Overall, Nepal´s Ministry of Tourism and Civil Aviation is very optimistic that ´Visit Nepal Tourism Year 2011´ will prove a grand success. As one coordinating source mentioned to this writer, it has sparked new national enthusiasm to get things done on time with the possible conclusion of the Nepali peace process by the middle of 2010. Prime Minister Madhav Kumar Nepal, according to his close advisers, has also taken serious personal interest to make Nepal known as a world famous tourism destination with the stated Visit Nepal 2011 promotion plan.

Similarly, tourism entrepreneurs are putting pressure on the Nepal government to get the Lumbini International Airport and the Bara International Airport up and running within the period, which sounds impossible, but given unanimous donor enthusiasm on both projects, could happen on time.

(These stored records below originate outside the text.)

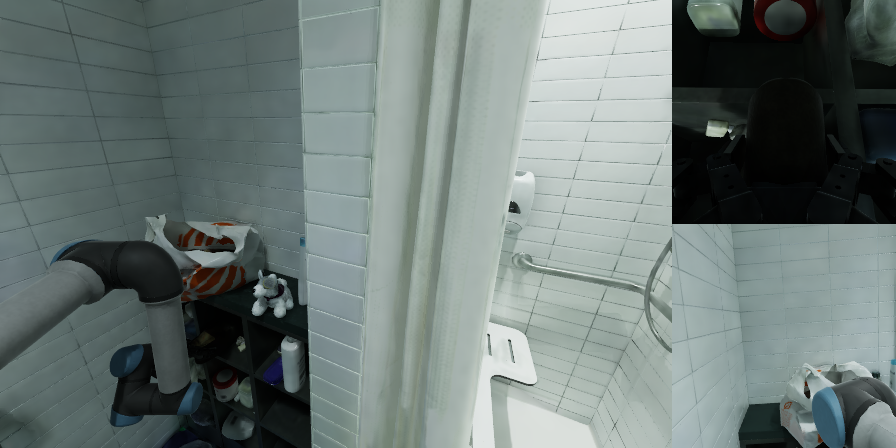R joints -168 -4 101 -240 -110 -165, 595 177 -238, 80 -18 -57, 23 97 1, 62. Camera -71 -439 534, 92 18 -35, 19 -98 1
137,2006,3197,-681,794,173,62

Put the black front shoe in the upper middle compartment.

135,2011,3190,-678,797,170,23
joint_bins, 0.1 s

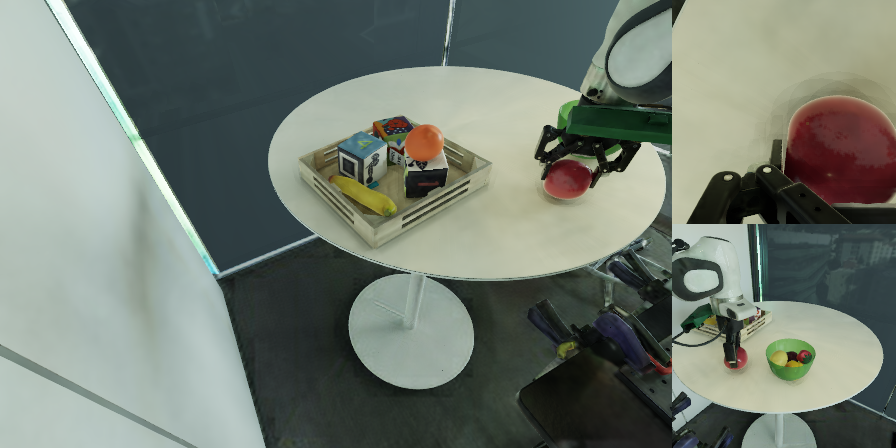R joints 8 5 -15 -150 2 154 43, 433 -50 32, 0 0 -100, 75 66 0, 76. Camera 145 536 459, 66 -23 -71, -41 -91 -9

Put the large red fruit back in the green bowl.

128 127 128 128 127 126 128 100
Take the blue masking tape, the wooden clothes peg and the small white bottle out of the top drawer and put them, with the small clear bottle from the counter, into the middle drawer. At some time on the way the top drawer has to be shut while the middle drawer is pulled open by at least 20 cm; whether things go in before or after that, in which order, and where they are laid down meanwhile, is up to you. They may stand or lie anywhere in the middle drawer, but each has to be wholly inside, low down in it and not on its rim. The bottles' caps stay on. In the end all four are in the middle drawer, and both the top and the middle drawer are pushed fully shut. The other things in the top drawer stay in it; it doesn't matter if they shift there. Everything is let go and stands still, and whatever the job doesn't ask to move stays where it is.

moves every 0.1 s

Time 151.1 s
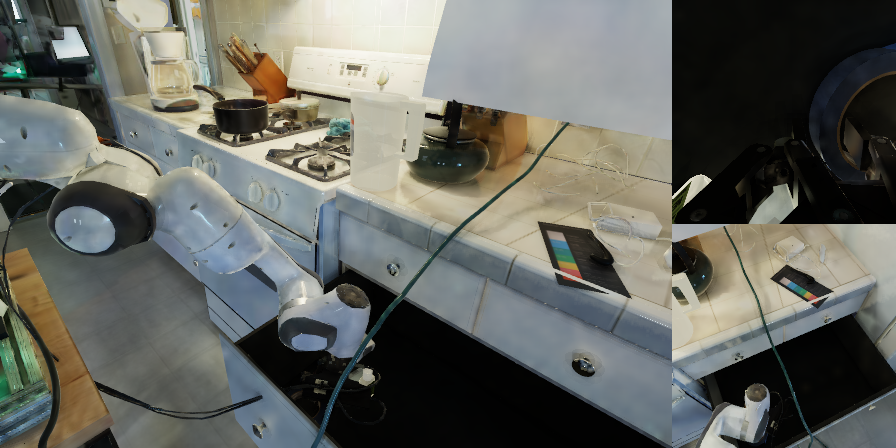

Nepal definitely needs to increase its hotel room capacity by another 40% to accommodate the projected arrivals in 2011. Similarly, Nepal Airlines must live up to its stated promise of servicing the European tourist routes, and quickly purchase two or three medium range fuel efficient, jets on direct lease basis from reputed manufacturers such as Boeing or Airbus to ferry in the tourists. Western entrepreneurs in the U.S., Canada, and Europe too have shown unanimous enthusiasm in promoting Nepali tourism and help Nepal maintain its current open skies policy to make the target year a total success. The U.N. has stepped up quality tourism programs in Nepal focusing more on the grassroots, the catchword being sustainable eco-tourism, such as in Brazil.

Hopefully, Nepal will have solved its internal political confusion by 2010. To strengthen the cause, Nepali ambassadors and consul generals must ideally serve as focal points for Visit Nepal 2011 endeavors. They could, in turn, mobilize volunteerism among Nepalis living abroad to help promote their country as a cultural and adventure tourism destination. One urgent problem that needs to be redressed in the immediate future is the 11 hours electricity load shedding, which otherwise will make Visit Nepal 2011 seem impossible to achieve.